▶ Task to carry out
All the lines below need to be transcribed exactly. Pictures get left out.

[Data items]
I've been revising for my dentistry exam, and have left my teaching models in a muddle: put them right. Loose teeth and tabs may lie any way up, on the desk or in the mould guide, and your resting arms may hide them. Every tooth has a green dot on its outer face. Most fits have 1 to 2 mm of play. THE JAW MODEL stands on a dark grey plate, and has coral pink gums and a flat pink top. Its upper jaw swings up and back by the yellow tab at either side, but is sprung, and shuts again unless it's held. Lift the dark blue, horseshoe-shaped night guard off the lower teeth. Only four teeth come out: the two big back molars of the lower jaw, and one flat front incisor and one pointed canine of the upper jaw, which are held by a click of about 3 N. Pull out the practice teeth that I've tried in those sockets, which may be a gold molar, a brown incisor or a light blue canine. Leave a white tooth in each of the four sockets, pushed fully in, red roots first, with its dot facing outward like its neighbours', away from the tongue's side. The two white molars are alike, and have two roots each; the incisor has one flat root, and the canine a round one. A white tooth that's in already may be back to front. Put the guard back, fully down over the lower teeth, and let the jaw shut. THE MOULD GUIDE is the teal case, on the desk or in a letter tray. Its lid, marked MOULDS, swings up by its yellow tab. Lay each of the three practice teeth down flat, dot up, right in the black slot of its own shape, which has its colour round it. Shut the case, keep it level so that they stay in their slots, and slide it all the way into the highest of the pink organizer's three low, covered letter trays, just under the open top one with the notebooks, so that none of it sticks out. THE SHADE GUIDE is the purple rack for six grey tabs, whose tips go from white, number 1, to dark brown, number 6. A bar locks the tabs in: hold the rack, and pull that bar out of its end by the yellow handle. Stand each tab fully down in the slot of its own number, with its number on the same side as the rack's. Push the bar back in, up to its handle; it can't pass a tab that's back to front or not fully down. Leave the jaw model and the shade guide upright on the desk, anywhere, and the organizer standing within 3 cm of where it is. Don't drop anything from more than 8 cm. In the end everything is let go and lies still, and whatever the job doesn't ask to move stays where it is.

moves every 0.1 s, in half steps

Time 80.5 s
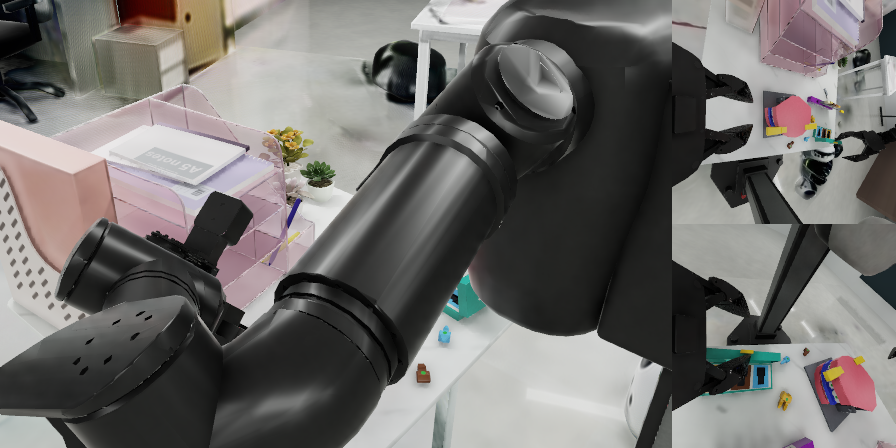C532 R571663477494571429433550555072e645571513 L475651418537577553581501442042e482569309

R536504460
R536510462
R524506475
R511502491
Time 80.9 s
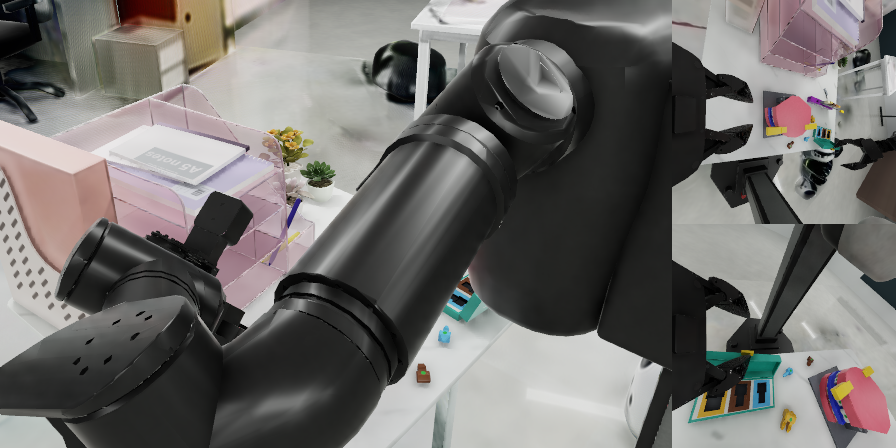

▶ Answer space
I've been revising for my dentistry exam, and have left my teaching models in a muddle: put them right. Loose teeth and tabs may lie any way up, on the desk or in the mould guide, and your resting arms may hide them. Every tooth has a green dot on its outer face. Most fits have 1 to 2 mm of play. THE JAW MODEL stands on a dark grey plate, and has coral pink gums and a flat pink top. Its upper jaw swings up and back by the yellow tab at either side, but is sprung, and shuts again unless it's held. Lift the dark blue, horseshoe-shaped night guard off the lower teeth. Only four teeth come out: the two big back molars of the lower jaw, and one flat front incisor and one pointed canine of the upper jaw, which are held by a click of about 3 N. Pull out the practice teeth that I've tried in those sockets, which may be a gold molar, a brown incisor or a light blue canine. Leave a white tooth in each of the four sockets, pushed fully in, red roots first, with its dot facing outward like its neighbours', away from the tongue's side. The two white molars are alike, and have two roots each; the incisor has one flat root, and the canine a round one. A white tooth that's in already may be back to front. Put the guard back, fully down over the lower teeth, and let the jaw shut. THE MOULD GUIDE is the teal case, on the desk or in a letter tray. Its lid, marked MOULDS, swings up by its yellow tab. Lay each of the three practice teeth down flat, dot up, right in the black slot of its own shape, which has its colour round it. Shut the case, keep it level so that they stay in their slots, and slide it all the way into the highest of the pink organizer's three low, covered letter trays, just under the open top one with the notebooks, so that none of it sticks out. THE SHADE GUIDE is the purple rack for six grey tabs, whose tips go from white, number 1, to dark brown, number 6. A bar locks the tabs in: hold the rack, and pull that bar out of its end by the yellow handle. Stand each tab fully down in the slot of its own number, with its number on the same side as the rack's. Push the bar back in, up to its handle; it can't pass a tab that's back to front or not fully down. Leave the jaw model and the shade guide upright on the desk, anywhere, and the organizer standing within 3 cm of where it is. Don't drop anything from more than 8 cm. In the end everything is let go and lies still, and whatever the job doesn't ask to move stays where it is.

moves every 0.1 s, in half steps

Time 80.5 s
C532 R571663477494571429433550555072e645571513 L475651418537577553581501442042e482569309

R536504460
R536510462
R524506475
R511502491
Time 80.9 s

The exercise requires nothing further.